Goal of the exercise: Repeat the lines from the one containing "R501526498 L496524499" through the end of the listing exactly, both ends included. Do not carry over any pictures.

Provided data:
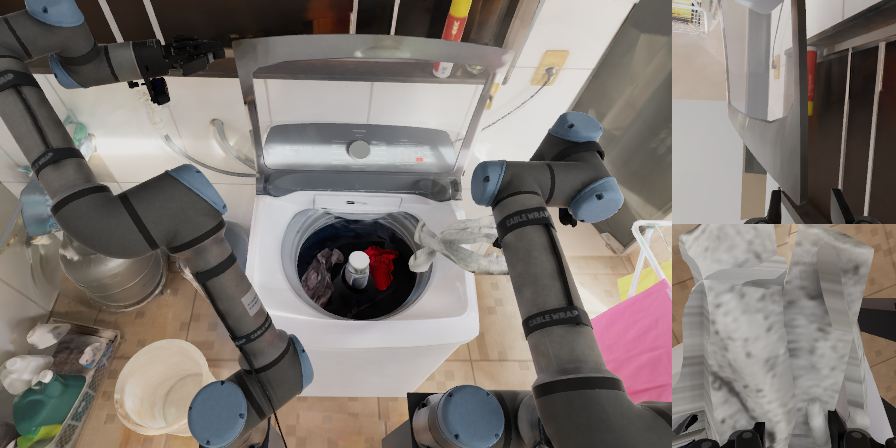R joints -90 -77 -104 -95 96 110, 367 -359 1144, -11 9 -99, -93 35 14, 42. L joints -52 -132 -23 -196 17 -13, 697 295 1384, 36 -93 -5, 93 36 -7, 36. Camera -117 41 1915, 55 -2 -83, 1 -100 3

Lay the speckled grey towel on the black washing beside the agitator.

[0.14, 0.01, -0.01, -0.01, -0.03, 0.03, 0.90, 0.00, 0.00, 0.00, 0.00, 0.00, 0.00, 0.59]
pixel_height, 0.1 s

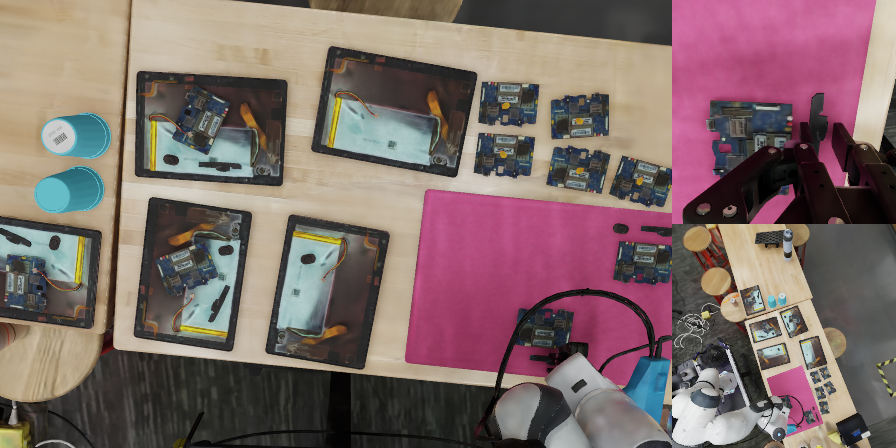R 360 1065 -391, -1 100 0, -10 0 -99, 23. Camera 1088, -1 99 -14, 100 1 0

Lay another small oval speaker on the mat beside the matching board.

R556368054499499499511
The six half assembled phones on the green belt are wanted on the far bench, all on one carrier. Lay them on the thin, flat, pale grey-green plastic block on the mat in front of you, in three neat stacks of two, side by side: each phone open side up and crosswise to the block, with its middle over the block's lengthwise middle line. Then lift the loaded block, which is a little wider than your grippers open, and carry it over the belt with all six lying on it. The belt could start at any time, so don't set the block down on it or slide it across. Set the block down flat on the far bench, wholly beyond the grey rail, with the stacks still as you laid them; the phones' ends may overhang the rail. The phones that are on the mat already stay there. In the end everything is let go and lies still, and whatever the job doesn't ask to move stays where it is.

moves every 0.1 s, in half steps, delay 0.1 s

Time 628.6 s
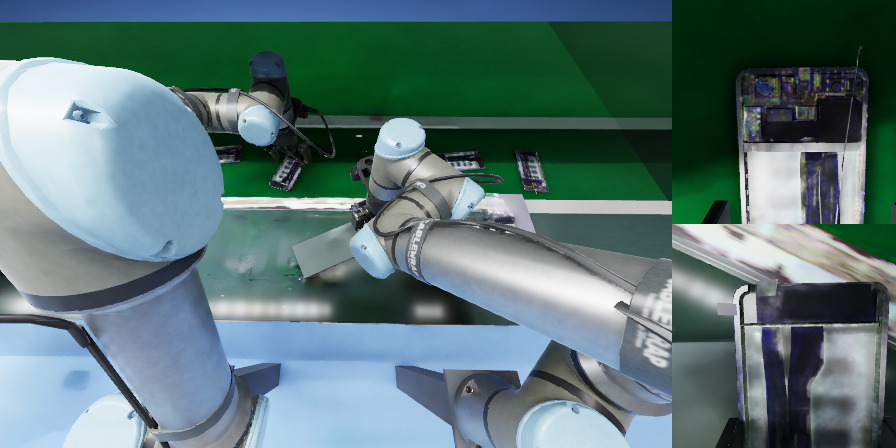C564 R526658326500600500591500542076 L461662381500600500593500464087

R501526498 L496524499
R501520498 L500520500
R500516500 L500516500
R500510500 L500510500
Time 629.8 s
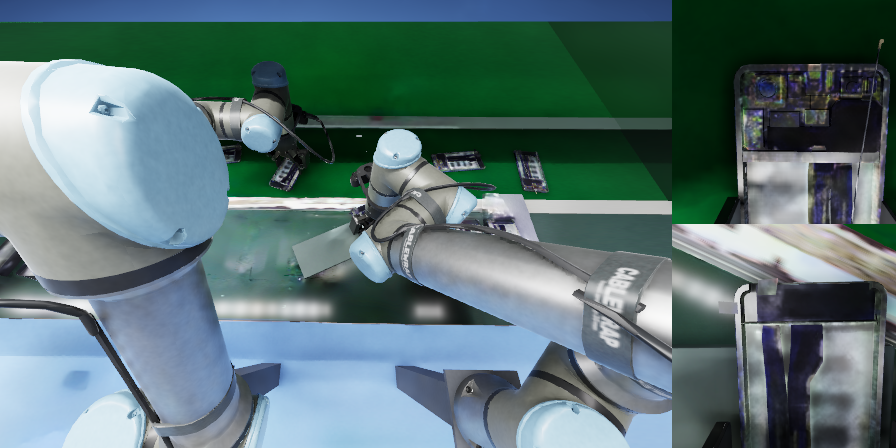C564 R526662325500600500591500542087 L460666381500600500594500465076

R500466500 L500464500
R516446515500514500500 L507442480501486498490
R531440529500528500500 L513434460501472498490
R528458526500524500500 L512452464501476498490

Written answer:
R501526498 L496524499
R501520498 L500520500
R500516500 L500516500
R500510500 L500510500
Time 629.8 s
C564 R526662325500600500591500542087 L460666381500600500594500465076

R500466500 L500464500
R516446515500514500500 L507442480501486498490
R531440529500528500500 L513434460501472498490
R528458526500524500500 L512452464501476498490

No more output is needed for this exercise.